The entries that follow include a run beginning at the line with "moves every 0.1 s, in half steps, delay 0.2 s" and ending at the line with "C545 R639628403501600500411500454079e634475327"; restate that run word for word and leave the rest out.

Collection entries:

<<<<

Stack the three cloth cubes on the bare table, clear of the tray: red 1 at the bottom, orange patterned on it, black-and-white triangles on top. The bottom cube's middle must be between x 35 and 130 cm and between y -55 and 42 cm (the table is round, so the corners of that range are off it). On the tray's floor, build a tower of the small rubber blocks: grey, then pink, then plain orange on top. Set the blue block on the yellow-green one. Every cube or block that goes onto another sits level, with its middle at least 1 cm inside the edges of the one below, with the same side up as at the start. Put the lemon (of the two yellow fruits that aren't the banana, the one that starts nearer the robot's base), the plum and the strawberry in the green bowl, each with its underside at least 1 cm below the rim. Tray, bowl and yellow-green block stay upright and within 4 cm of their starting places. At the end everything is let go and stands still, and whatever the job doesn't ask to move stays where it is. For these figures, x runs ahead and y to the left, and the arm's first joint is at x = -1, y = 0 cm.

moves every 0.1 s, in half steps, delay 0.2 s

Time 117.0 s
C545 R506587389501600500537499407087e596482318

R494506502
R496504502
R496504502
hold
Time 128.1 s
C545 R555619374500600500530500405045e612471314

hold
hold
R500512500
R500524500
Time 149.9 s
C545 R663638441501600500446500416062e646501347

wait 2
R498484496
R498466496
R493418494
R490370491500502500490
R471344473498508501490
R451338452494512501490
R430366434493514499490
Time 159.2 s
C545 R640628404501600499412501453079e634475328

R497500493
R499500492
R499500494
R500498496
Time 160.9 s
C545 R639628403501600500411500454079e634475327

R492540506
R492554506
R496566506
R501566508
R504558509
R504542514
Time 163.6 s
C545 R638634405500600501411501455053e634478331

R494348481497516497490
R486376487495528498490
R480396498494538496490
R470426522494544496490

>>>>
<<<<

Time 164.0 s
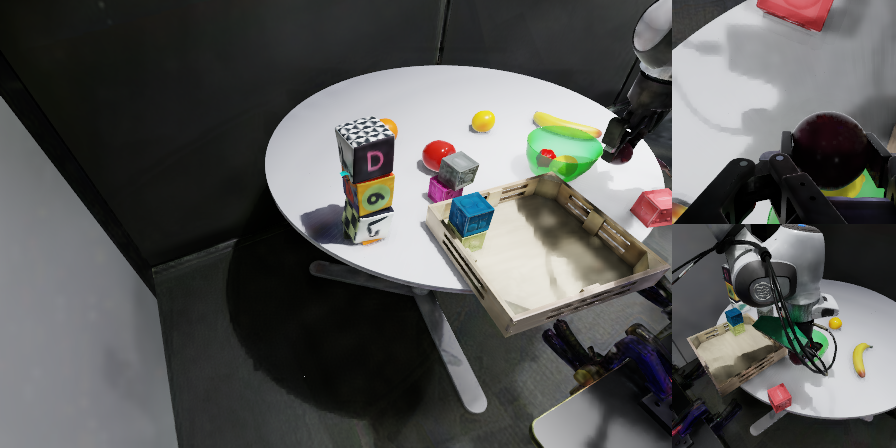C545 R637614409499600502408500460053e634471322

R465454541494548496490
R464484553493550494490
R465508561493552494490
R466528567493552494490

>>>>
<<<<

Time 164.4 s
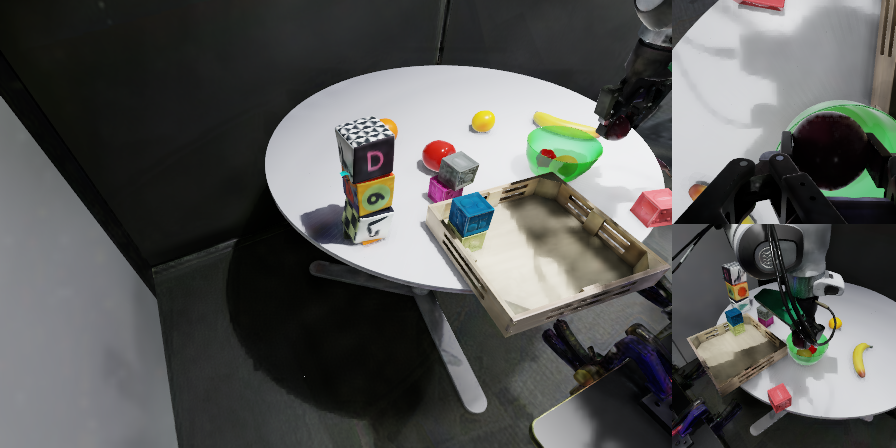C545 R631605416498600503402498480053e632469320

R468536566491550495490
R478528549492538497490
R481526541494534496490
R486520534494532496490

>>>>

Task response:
moves every 0.1 s, in half steps, delay 0.2 s

Time 117.0 s
C545 R506587389501600500537499407087e596482318

R494506502
R496504502
R496504502
hold
Time 128.1 s
C545 R555619374500600500530500405045e612471314

hold
hold
R500512500
R500524500
Time 149.9 s
C545 R663638441501600500446500416062e646501347

wait 2
R498484496
R498466496
R493418494
R490370491500502500490
R471344473498508501490
R451338452494512501490
R430366434493514499490
Time 159.2 s
C545 R640628404501600499412501453079e634475328

R497500493
R499500492
R499500494
R500498496
Time 160.9 s
C545 R639628403501600500411500454079e634475327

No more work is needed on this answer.